这下不止太后,连夏娆都看向了她,扶为正妻,这是什么时候的事儿?

“燕世子的意思是,要我皇室的公主,与人做平妻?”太后已带着几分不满。

“太后误会了,南烟公主原是藩国太子之妾,北燕早有先例,二婚再嫁者,不得为正妻。此先是微臣疏忽,竟忘了此点,但在请奏皇上扶夏氏为正妻时,已与皇上说明这一点。”燕诀淡淡道。

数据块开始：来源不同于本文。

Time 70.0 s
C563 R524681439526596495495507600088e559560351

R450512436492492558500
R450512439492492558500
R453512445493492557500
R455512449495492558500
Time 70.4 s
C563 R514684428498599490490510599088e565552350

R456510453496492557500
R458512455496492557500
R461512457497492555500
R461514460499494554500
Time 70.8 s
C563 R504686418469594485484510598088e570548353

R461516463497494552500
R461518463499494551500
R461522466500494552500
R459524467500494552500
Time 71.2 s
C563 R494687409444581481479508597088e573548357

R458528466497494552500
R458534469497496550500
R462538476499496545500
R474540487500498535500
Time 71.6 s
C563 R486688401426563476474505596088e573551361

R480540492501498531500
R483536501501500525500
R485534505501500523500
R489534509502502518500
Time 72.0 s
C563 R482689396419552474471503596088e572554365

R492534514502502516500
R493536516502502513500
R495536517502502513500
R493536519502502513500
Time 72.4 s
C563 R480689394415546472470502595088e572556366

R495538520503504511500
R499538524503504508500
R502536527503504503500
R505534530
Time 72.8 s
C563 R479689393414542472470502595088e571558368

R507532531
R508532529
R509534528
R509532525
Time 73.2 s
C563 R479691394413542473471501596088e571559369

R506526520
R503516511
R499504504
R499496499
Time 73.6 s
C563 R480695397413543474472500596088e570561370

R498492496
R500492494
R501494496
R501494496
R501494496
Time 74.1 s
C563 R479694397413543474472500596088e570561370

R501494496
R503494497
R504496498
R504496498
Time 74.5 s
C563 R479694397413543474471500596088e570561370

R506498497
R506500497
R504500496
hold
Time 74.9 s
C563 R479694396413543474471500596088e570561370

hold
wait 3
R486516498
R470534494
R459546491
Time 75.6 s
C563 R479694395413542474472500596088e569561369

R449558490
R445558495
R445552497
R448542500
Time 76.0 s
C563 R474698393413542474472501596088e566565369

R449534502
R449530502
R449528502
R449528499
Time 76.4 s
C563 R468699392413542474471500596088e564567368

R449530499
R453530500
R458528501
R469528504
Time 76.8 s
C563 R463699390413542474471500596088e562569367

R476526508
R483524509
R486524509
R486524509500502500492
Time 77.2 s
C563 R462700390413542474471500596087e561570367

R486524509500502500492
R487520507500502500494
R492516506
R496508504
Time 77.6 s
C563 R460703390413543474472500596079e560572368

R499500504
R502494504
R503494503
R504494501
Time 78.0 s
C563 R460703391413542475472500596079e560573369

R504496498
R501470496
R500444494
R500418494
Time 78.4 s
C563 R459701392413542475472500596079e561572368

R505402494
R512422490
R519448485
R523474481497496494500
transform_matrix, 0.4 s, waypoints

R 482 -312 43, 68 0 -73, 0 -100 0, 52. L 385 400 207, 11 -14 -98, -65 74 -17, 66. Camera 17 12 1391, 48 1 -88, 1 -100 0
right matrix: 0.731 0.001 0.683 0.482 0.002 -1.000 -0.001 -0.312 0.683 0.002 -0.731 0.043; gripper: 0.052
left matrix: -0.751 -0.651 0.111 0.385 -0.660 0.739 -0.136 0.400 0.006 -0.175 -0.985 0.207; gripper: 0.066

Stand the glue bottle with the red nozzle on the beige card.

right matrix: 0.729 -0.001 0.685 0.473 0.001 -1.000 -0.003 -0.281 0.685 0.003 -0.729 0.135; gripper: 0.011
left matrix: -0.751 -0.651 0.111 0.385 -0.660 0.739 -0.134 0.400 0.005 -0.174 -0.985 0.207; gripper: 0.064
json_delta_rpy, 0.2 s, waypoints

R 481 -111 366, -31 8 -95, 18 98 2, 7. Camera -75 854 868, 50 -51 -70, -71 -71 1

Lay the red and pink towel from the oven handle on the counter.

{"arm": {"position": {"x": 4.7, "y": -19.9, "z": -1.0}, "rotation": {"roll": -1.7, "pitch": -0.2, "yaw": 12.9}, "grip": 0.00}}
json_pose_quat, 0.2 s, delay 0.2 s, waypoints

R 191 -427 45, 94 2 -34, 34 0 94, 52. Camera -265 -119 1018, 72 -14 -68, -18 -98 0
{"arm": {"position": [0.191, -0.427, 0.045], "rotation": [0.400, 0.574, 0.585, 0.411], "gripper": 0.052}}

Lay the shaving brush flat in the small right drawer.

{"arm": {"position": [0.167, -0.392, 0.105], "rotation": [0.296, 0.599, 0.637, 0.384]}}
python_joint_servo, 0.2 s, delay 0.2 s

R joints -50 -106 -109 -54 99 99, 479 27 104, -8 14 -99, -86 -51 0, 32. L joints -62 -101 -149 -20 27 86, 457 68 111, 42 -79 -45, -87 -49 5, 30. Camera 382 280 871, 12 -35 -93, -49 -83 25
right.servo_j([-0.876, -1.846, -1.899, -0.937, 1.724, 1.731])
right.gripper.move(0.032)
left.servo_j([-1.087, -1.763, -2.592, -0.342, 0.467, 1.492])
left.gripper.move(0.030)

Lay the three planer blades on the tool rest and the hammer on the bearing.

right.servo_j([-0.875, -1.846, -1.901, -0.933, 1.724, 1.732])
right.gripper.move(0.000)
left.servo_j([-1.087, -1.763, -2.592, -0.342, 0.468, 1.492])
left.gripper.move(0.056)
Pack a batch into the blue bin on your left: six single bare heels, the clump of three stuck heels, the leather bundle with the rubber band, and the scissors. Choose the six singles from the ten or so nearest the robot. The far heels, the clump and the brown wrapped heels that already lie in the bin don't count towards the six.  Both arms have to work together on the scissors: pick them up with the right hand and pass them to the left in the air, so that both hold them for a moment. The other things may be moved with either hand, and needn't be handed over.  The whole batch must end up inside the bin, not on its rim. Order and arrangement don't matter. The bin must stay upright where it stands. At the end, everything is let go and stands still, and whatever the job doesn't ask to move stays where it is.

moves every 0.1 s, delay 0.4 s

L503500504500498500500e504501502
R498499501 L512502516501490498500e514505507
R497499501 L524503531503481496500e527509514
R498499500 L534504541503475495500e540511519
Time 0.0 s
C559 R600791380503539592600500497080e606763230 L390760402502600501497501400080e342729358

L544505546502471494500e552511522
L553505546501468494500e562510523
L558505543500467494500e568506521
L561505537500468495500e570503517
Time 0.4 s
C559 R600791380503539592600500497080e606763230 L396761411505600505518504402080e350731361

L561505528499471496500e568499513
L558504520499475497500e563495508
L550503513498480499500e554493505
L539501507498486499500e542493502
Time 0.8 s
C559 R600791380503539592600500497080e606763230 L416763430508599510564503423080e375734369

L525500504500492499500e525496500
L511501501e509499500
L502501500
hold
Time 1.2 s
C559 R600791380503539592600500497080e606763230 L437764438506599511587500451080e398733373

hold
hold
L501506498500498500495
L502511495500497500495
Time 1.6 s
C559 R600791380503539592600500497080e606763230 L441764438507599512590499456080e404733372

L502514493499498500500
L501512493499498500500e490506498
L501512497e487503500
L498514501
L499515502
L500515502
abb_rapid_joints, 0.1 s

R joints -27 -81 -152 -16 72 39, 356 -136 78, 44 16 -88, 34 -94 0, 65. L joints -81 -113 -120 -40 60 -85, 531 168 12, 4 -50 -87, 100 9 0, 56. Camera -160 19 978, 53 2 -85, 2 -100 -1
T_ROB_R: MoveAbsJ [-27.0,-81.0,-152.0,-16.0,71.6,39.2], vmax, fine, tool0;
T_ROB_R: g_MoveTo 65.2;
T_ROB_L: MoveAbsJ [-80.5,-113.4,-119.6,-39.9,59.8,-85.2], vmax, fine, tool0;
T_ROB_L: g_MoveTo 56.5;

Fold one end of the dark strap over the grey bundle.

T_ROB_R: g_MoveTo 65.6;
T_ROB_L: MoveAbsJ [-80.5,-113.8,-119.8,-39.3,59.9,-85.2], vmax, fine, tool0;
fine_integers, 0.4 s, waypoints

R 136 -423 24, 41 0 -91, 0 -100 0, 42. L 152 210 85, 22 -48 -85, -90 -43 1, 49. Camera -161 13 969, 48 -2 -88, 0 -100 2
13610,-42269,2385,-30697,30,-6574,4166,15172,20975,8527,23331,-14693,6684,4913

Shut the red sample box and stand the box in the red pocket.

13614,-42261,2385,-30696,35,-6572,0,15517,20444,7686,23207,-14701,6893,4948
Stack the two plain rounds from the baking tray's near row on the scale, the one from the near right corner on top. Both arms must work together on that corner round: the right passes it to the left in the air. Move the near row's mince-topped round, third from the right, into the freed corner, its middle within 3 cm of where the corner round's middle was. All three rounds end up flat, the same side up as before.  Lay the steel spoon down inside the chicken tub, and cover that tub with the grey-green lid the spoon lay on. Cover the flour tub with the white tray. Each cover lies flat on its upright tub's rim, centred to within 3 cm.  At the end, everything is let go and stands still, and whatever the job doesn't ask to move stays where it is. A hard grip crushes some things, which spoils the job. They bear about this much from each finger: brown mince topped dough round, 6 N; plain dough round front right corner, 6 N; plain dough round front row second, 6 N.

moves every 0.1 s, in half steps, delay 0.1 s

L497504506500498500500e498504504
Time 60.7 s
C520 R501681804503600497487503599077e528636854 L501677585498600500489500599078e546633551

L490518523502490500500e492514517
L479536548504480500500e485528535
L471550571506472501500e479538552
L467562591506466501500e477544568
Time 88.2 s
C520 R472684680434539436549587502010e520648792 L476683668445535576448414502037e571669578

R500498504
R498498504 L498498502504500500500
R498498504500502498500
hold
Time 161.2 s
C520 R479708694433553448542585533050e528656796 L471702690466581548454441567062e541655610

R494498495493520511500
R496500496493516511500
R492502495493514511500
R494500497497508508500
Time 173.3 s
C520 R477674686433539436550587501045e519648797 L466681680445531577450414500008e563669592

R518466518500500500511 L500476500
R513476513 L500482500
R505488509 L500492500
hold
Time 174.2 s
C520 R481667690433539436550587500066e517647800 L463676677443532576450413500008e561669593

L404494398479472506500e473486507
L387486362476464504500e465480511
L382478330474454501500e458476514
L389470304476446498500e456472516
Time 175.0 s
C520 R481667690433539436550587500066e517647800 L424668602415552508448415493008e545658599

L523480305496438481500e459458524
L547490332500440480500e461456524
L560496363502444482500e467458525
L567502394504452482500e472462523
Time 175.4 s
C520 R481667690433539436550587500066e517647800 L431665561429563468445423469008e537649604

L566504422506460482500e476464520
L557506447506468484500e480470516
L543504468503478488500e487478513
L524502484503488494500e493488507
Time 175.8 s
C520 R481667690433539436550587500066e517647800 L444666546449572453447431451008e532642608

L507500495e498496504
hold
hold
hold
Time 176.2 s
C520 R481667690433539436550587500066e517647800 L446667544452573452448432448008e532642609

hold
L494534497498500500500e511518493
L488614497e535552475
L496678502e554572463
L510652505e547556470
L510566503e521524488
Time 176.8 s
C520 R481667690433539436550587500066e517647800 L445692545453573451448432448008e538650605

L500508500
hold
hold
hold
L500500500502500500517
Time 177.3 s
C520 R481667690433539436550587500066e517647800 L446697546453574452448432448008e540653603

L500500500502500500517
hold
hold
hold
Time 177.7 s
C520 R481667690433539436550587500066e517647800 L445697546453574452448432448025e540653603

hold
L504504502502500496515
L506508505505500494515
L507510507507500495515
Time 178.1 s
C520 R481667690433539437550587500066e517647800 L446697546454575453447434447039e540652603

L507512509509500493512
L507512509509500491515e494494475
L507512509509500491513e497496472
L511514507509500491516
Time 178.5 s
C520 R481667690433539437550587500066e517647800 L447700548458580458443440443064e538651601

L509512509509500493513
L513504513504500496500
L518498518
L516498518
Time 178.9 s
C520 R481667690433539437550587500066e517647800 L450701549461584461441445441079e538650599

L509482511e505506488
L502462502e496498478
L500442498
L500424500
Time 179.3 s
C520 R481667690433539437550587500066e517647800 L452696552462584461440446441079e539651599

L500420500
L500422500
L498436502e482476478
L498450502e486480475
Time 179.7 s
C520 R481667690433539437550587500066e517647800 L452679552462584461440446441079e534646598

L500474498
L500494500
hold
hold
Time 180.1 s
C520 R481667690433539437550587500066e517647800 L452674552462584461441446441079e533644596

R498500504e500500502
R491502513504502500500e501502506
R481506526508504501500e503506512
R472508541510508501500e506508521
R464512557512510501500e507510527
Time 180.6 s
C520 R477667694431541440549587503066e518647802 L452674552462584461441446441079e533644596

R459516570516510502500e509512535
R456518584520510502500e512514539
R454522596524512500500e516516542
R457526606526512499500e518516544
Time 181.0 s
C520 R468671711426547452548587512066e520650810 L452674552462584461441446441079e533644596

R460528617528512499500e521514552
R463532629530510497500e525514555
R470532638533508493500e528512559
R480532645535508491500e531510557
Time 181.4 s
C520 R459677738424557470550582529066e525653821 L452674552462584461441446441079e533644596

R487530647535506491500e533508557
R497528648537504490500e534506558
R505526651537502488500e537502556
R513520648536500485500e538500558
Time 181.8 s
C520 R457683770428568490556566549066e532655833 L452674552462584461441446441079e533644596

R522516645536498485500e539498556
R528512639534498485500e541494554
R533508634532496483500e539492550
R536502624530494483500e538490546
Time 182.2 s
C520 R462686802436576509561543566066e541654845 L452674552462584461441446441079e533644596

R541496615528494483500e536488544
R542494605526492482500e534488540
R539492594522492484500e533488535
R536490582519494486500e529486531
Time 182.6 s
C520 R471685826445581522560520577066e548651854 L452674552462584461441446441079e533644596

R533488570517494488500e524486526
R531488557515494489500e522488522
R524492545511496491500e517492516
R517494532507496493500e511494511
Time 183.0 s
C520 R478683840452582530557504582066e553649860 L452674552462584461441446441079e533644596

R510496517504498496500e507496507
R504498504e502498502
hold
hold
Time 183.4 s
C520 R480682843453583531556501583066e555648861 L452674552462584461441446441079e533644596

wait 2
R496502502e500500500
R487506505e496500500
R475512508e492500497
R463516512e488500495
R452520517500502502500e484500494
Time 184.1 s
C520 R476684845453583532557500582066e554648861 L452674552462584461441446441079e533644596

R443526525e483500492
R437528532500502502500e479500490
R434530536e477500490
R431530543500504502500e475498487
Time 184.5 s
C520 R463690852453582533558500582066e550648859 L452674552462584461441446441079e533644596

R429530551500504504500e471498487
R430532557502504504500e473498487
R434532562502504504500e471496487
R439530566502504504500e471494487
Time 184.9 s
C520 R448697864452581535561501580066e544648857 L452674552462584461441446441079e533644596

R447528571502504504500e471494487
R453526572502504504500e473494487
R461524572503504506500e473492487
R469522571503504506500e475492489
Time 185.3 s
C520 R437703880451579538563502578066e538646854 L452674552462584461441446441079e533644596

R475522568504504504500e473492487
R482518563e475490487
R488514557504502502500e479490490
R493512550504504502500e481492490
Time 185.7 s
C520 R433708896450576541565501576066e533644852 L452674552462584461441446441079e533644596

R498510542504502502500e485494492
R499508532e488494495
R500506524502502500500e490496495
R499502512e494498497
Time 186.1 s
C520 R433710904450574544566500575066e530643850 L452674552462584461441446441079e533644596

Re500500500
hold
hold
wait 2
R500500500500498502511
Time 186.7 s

其实这一点,所有先例,但这么多年大家都是睁一只眼闭一只眼,除非谁家长辈十分反对儿子迎娶二婚寡妇,才会搬出此点来做要挟。

太后看着强势的燕诀,和半点不知怯的夏娆,手心的指甲都要掐进了肉里去。

但夏娆不是不怯,是不敢露怯,燕诀这会儿这么不给太后面子,自己若是怯了,岂非是打了他的脸?

气氛僵持着,直到外面来传,说燕珺儿求见。

太后面色一寒,直接道:“她不是说喜欢晒太阳吗,让她在外头晒着吧,晒够了再进来。”

夏娆明显感觉到燕诀身上溢出了丝丝杀气。

夏娆看了看太后身上冒出的那股子戾气,暗自捏破了手里的蜡丸,轻声道:“太后娘娘,外头天气闷热,莫说站在屋外,就是屋子里的人,怕是也要身子不适,侧妃纵然想晒,您纵着她在慈宁宫晒得晕倒了,岂非叫外人误会您是因为秦王殿下追究先帝遗召的事,故意折辱秦王侧妃?”

“亏得你敢说!”太后眼神顿寒,便要起身来责问,但刚站起身,身体便虚软的往后一跌,又重重坐回了远处。

夏娆问:“太后,您这是怎么了?妾身看您脸色发白,额角冒汗,是中暑之兆……”

“快传太医!”

太后身侧的嬷嬷立即道。

太后的脸黑沉着,想说话,却只觉得头晕目眩起来,连带着她身边的嬷嬷也觉得有些不适,但因为距离隔得远些,所以夏娆那几丸分量的蜡丸,对她没有太多的影响,自然也就不会引起怀疑了。

嬷嬷见太后坐在屋子里,都中暑了,生怕燕珺儿真的也跟着中暑晕倒,应了夏娆方才的话,那就得不偿失了,连忙劝道:“太后,不如让秦王侧妃回屋吧,您再疼她,也不能如此纵着她不是?”

太后的头越来越晕,她沉沉的看了眼燕诀夫妇,终是疲惫的合着眼,点点头,并打发他们离开了。